Gli ascolti del Festival
Come al solito c’è stato chi ha voluto associare il dato quantitativo a una presunta qualità l’offerta. Come a dire: se tanti hanno guardato il Festival, vuol dire che quanto è stato proposto era buono. Nient’affatto. Abbiamo imparato da tempo che la trasgressione in tv purtroppo paga.
Difficile – e forse perfino sconsigliato – che una rubrica torni due volte di seguito sullo stesso argomento. Lo facciamo ora e probabilmente resterà un’eccezione, motivata dal fatto che la prima serata del Festival di Sanremo, quella del monologo di Celentano e del turpiloquio suo e altrui, ha ottenuto il record di ascolti con uno share vicino al 50%.
Di fronte a questi numeri, i vertici Rai sono stati ben attenti a (non) dissociarsi completamente dalla discutibile performance del “Molleggiato”, fatto salvo il (finto) commissariamento della kermesse con l’invio di Antonio Marano: il giudice ultimo di ogni trasmissione televisiva si chiama Auditel.
Poi però, fatti quattro conti, si scopre che la pretesa di Celentano di non essere interrotto da break pubblicitari durante il suo lungo intervento ha fruttato un mancato incasso pari a circa 400 mila euro (stime Sipra), da aggiungere al suo compenso (350 mila euro a serata) nel computo di una “uscita di cassa” complessiva molto cospicua a carico degli abbonati. Paradossalmente, data la risonanza che lo pseudo-predicatore ha ottenuto, sarebbe stato lui a dover pagare la Rai per lo spazio che gli è stato concesso.

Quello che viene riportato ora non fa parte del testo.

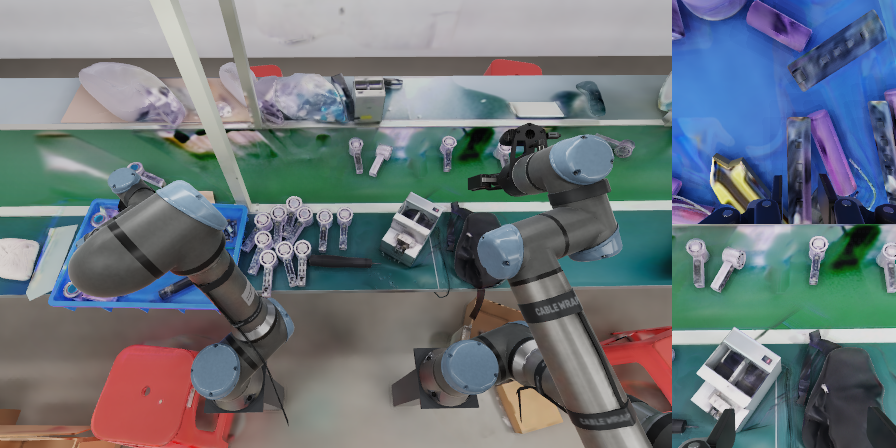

Tornando agli ascolti, come al solito c’è stato chi ha voluto associare il dato quantitativo a una presunta qualità l’offerta. Come a dire: se tanti hanno guardato il Festival, vuol dire che quanto è stato proposto era buono. Nient’affatto. Abbiamo imparato da tempo che la trasgressione in tv purtroppo paga. E questo non depone a favore né degli autori né tantomeno degli spettatori. Aspettiamoci altri “colpi di scena”, ma cerchiamo di non cascare nella trappola degli eccessi.